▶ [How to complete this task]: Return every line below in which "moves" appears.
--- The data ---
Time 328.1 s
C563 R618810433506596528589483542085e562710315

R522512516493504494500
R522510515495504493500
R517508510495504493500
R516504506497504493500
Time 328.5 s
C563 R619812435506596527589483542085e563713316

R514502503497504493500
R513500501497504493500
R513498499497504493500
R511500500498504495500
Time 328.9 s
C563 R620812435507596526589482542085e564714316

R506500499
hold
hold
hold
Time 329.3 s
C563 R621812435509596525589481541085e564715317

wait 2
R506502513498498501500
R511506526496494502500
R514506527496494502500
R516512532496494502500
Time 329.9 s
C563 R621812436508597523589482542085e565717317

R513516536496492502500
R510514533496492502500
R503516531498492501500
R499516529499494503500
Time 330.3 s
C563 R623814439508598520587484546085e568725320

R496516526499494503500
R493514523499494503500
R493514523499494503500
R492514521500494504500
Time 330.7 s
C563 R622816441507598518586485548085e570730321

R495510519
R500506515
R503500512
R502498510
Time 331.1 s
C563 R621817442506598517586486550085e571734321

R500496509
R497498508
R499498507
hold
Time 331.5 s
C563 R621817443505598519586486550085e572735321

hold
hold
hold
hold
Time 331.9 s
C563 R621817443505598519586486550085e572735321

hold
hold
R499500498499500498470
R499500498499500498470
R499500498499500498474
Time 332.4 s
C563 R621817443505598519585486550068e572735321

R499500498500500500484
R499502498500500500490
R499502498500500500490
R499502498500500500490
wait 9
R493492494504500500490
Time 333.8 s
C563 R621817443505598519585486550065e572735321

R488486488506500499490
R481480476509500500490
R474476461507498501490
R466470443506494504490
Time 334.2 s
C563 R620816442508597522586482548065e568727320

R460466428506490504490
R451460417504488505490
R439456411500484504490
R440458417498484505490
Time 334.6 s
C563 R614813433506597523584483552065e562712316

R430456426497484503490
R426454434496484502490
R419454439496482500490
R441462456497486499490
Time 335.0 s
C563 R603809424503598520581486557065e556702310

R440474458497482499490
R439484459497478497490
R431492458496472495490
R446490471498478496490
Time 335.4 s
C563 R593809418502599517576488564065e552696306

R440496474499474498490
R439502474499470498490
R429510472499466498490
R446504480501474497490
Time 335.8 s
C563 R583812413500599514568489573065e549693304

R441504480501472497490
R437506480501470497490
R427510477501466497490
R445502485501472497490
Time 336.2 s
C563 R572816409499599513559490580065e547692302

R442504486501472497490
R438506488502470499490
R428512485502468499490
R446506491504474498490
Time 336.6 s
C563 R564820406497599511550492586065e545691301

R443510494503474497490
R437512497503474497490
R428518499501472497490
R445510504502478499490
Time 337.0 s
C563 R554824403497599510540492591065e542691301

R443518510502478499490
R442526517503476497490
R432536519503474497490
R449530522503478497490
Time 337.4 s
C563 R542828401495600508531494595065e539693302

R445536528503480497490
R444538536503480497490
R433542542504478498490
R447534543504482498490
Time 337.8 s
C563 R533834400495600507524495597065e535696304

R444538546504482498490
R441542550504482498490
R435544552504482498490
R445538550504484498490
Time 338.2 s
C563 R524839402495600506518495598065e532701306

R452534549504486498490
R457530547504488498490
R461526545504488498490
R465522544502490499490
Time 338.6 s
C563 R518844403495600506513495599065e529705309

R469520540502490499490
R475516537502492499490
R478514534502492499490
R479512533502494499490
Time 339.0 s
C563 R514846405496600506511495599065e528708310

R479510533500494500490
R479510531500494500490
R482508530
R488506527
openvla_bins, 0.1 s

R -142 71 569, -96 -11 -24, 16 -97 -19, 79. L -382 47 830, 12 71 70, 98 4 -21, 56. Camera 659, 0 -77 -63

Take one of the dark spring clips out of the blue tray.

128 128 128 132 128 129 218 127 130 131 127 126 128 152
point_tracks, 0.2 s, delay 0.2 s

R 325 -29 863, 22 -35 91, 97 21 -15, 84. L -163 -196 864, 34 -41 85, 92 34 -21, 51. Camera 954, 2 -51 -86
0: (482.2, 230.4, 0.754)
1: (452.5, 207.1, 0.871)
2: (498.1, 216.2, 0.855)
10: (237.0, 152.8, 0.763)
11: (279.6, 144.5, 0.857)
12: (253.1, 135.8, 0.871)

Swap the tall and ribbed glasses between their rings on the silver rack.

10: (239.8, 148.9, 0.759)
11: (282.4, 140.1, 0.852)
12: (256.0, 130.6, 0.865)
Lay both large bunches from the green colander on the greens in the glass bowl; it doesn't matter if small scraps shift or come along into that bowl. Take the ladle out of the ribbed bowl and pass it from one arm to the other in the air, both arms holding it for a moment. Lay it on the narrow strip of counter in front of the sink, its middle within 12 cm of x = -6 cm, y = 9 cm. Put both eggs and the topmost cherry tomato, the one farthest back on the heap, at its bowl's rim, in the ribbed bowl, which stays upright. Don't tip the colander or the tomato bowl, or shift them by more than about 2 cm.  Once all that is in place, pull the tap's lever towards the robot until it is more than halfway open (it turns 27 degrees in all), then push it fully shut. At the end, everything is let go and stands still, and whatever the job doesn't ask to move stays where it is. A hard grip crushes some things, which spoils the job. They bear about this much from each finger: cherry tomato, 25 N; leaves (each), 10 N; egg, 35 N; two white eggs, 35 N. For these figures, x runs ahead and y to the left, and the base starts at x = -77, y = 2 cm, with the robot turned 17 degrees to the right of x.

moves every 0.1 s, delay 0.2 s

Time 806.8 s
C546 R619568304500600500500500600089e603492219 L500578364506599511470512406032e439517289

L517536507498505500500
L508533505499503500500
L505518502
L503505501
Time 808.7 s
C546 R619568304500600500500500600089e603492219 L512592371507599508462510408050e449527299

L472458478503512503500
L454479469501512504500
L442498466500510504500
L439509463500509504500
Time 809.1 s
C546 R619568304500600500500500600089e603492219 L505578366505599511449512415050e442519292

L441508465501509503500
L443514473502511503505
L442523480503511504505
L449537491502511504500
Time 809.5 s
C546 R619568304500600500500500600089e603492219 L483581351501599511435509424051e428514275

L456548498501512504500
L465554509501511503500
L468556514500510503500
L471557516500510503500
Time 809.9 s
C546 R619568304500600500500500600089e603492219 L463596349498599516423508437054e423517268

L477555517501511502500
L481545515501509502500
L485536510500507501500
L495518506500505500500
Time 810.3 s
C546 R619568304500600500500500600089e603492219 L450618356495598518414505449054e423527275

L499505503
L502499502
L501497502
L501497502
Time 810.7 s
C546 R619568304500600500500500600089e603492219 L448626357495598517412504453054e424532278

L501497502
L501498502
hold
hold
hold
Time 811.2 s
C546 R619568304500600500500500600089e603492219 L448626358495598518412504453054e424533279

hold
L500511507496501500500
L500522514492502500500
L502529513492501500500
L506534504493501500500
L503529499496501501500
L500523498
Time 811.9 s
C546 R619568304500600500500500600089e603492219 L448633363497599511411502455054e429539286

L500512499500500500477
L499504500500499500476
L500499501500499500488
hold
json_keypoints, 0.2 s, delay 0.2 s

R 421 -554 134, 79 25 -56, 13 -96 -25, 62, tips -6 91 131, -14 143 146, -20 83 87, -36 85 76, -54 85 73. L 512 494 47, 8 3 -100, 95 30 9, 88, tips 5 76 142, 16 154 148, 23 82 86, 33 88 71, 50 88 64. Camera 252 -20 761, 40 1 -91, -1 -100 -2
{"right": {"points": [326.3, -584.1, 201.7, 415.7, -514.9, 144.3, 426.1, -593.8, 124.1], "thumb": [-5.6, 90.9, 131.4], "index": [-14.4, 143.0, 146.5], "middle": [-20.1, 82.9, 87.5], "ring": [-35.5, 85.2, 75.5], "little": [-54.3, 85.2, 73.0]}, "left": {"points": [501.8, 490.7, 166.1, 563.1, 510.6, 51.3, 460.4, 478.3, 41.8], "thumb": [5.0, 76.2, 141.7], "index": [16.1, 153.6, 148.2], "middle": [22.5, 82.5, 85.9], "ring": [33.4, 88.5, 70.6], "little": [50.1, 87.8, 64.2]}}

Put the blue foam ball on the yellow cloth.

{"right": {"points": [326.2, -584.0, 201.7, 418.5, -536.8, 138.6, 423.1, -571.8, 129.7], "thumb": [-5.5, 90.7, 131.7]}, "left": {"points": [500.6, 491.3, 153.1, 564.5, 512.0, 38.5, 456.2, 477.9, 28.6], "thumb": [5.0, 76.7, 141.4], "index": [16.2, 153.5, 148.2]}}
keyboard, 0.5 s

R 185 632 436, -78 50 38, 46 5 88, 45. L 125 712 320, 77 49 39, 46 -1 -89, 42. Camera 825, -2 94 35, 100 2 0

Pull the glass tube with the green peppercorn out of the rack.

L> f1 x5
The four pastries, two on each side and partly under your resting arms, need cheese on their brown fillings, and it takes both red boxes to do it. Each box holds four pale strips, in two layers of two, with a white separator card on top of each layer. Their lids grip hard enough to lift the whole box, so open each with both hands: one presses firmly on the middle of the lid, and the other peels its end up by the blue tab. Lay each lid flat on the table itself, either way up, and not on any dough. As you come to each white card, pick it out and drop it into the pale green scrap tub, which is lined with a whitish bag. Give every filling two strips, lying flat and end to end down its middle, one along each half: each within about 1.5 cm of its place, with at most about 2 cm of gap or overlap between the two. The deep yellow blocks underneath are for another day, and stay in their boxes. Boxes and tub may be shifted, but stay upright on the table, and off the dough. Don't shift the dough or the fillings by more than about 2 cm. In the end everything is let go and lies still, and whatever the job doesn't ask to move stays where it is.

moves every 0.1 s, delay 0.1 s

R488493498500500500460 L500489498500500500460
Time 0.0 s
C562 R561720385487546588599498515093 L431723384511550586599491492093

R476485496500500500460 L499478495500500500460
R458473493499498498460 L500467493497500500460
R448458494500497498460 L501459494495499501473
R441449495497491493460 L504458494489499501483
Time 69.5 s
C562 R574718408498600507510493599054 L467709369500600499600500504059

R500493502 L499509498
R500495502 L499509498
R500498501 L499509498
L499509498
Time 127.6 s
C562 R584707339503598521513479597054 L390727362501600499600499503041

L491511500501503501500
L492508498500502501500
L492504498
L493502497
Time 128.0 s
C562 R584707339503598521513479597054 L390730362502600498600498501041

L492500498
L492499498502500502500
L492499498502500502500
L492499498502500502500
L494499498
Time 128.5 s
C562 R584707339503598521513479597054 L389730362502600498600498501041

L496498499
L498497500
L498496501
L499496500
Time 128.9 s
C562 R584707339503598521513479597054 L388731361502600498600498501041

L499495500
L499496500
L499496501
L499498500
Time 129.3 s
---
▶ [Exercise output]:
moves every 0.1 s, delay 0.2 s
moves every 0.1 s, delay 0.1 s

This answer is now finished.